The Court also found fault with the Bank’s failure to implement additional security procedures as they became available in the marketplace and through developing technology. “Ocean Bank [a division of the Defendant, People’s United Bank] introduced no additional security measures in tandem with its decision to lower the dollar amount rule, despite the fact that such security measures were not uncommon in the industry and relatively easy to implement.” In short, whether it arose from the Bank’s own unilateral action to change one aspect of the security procedure or because the Court viewed the Bank as the more sophisticated party, the Court implicitly suggests there is an implied duty of technological evolution in such terms of the parties’ contract.
“The collective failures, taken as a whole, rendered Ocean Bank’s security procedures commercially unreasonable” was the final holding of the Court.
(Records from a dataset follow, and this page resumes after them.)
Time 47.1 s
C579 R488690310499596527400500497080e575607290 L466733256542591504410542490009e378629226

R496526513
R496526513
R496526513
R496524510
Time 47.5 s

For this reason, the First Circuit Court of Appeals ruled that the Bank’s prior award of summary judgment was reversed and remanded the case to the District Court for further proceedings.
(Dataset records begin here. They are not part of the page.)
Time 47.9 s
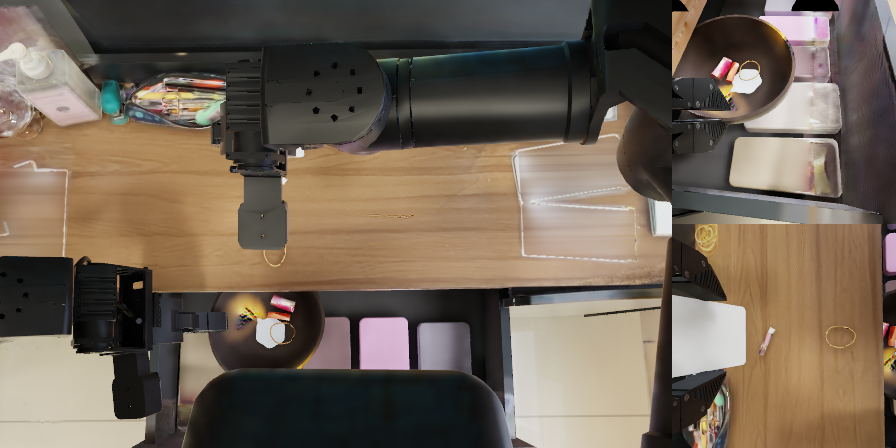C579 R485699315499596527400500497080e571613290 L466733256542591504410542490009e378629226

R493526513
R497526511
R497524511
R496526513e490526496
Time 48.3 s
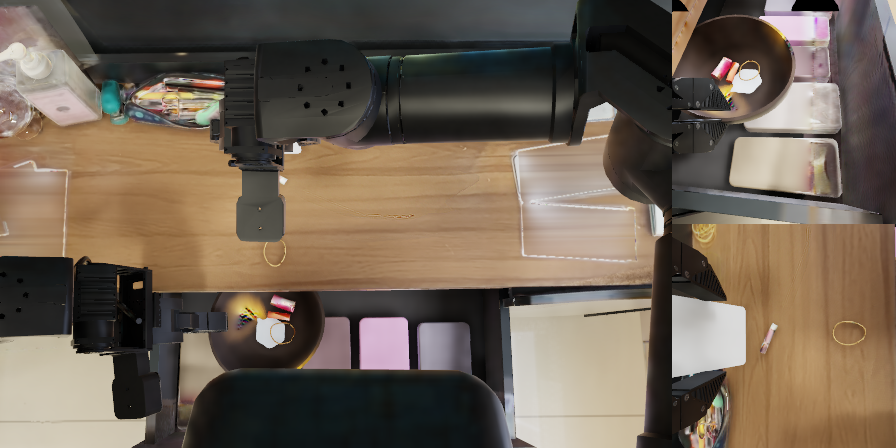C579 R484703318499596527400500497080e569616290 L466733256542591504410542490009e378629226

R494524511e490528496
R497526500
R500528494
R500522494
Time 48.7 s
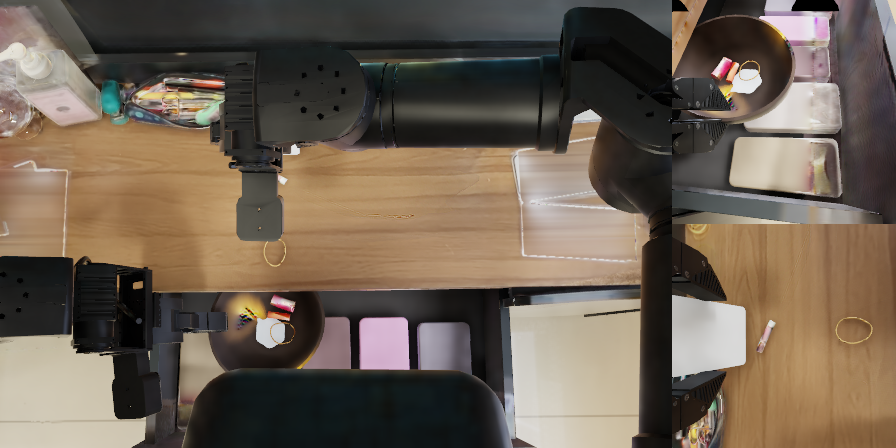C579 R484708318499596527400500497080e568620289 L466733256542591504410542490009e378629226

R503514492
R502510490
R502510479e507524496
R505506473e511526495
In the last part of the First Circuit’s decision, it affirmed the District Court’s decision to deny Patco’s own cross-motion for summary judgment. In summary the Court found that various issues of fact prevent the imposition of summary judgment in favor of the account holder. “The District Court did not reach, and the parties have not briefed, the question of what, if any, obligations or responsibilities Article 4A imposes on a commercial customer even where a bank’s security system is commercially unreasonable.”
The First Circuit did decisively rule that Patco’s negligence claim was inconsistent with the duties and the liability limits set forth in Article 4A of the UCC. For this reason, the District Court’s dismissal of the negligence cause of action was affirmed.
On a personal level, it is in the last sentences of the Court’s 43 page opinion that perhaps is found the opinion’s most unsettling language. “On remand, the parties may wish to consider whether it be wiser to invest their resources in resolving this matter by agreement.” While compromise is always a noble path, compromise is usually the product of a state of uncertainty of outcome affecting the concerned parties. If one is of the opinion that a central purpose of the Uniform Commercial Code is to create certainty for market participants, then such a strongly worded instruction to compromise is hard to reconcile. Patco presented a case of mature market participants who structured their commercial cyber-banking contract to allocate the known risks between themselves. The parties thus knew their obligation was to control the areas of risk each assumed, or to insure against the same if that was their preference. It was into one of the foreseen areas of risk that a cyber criminal intruded. In the larger picture, the Court’s instruction to the litigants to settle is disquieting from a philosophical standpoint, and if followed will provide little additional certainty for the countless other actors (and their lawyers) who are continuing to look for clarity to guide their own future dealings in this very important area of cyber-commerce dealings.